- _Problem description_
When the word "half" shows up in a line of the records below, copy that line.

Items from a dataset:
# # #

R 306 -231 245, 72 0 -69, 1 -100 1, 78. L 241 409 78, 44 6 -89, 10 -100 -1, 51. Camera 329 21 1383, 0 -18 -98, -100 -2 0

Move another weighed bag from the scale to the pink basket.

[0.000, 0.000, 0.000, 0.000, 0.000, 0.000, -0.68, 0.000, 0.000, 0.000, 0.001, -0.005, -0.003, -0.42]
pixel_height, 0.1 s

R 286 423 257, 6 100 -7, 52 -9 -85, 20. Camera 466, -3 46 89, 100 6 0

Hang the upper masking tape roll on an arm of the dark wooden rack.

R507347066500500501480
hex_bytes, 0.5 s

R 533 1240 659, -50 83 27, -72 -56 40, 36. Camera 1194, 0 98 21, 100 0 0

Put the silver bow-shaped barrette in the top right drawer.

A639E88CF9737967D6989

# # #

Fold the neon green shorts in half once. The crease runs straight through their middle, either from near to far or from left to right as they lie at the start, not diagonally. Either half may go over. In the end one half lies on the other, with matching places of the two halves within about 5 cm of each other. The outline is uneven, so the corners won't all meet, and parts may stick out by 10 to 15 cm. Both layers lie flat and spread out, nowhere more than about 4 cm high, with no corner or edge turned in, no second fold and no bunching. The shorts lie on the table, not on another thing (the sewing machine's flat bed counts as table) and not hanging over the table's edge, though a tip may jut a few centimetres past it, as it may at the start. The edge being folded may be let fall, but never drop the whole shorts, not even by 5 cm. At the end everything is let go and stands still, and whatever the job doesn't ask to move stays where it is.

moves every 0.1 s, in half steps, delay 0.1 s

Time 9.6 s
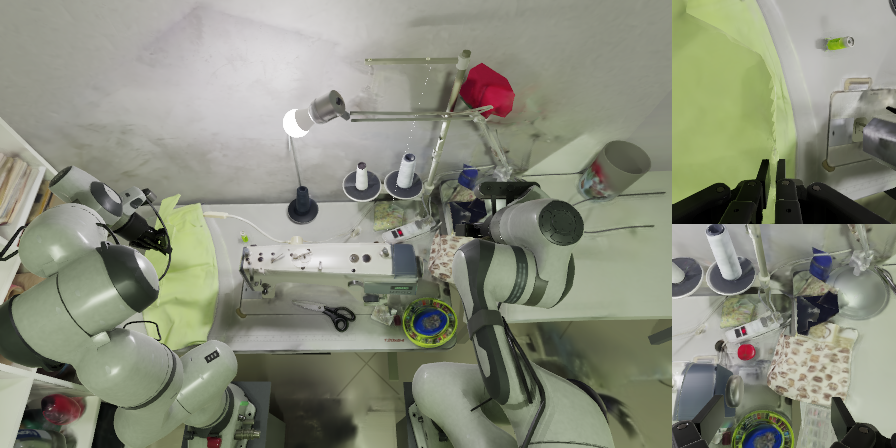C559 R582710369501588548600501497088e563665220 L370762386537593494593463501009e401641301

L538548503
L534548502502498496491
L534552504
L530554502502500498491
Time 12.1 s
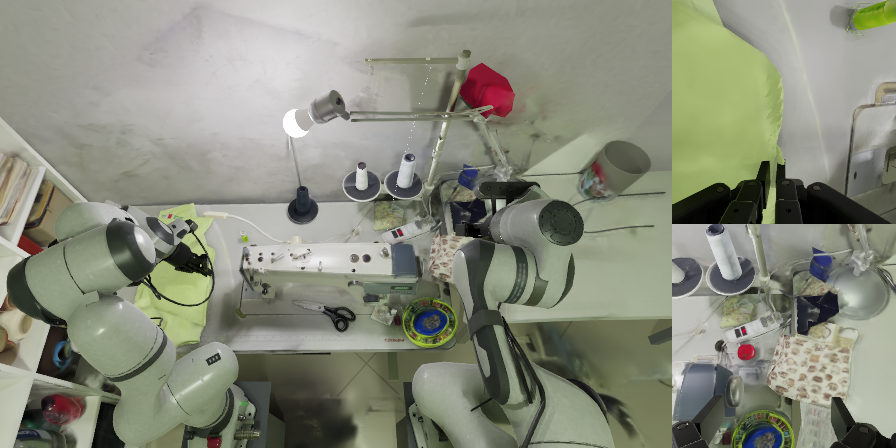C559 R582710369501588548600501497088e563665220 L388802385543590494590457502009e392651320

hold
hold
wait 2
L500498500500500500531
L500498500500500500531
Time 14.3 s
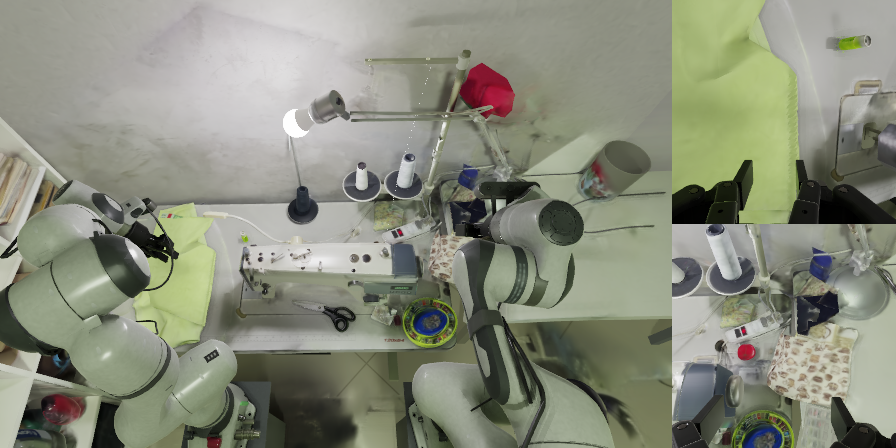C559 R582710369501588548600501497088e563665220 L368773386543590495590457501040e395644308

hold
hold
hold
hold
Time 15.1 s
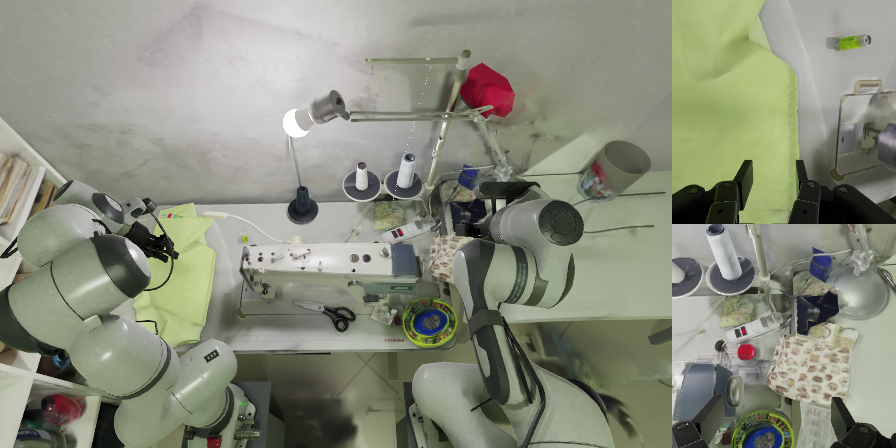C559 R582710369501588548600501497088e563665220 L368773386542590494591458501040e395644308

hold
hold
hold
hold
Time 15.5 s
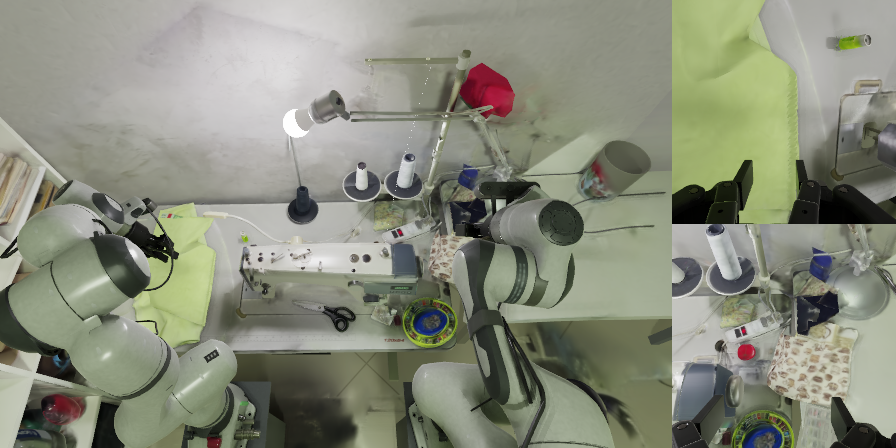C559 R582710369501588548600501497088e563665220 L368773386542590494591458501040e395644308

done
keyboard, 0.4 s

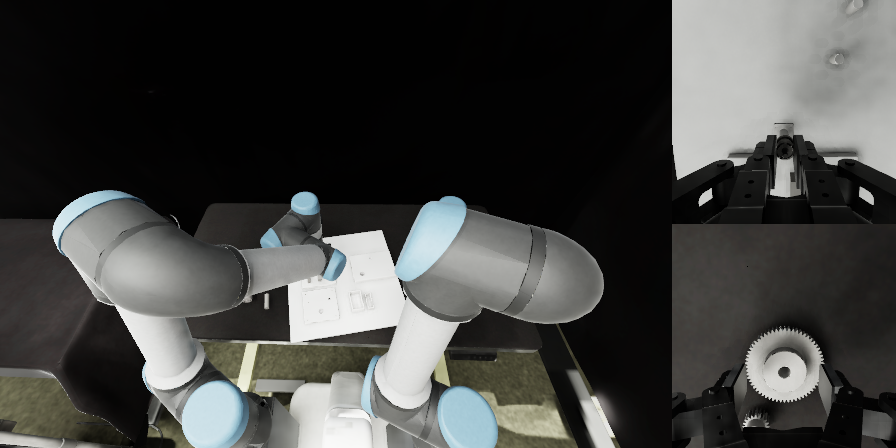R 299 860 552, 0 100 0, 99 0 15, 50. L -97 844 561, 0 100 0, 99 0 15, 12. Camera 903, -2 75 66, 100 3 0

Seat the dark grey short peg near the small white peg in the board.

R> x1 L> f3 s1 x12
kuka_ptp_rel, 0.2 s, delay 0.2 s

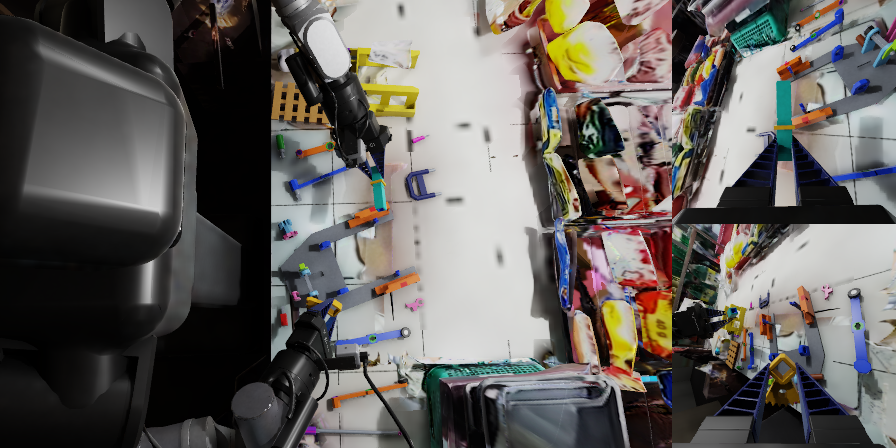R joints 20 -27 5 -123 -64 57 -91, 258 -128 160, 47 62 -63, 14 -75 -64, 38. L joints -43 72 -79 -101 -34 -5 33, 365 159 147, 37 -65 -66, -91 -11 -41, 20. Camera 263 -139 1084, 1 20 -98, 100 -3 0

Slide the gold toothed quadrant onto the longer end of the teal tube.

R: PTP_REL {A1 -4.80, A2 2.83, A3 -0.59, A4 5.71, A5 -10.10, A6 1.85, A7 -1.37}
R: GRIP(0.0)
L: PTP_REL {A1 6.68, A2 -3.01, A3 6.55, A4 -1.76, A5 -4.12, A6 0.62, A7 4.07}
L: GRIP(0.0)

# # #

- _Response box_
Fold the neon green shorts in half once. The crease runs straight through their middle, either from near to far or from left to right as they lie at the start, not diagonally. Either half may go over. In the end one half lies on the other, with matching places of the two halves within about 5 cm of each other. The outline is uneven, so the corners won't all meet, and parts may stick out by 10 to 15 cm. Both layers lie flat and spread out, nowhere more than about 4 cm high, with no corner or edge turned in, no second fold and no bunching. The shorts lie on the table, not on another thing (the sewing machine's flat bed counts as table) and not hanging over the table's edge, though a tip may jut a few centimetres past it, as it may at the start. The edge being folded may be let fall, but never drop the whole shorts, not even by 5 cm. At the end everything is let go and stands still, and whatever the job doesn't ask to move stays where it is.
moves every 0.1 s, in half steps, delay 0.1 s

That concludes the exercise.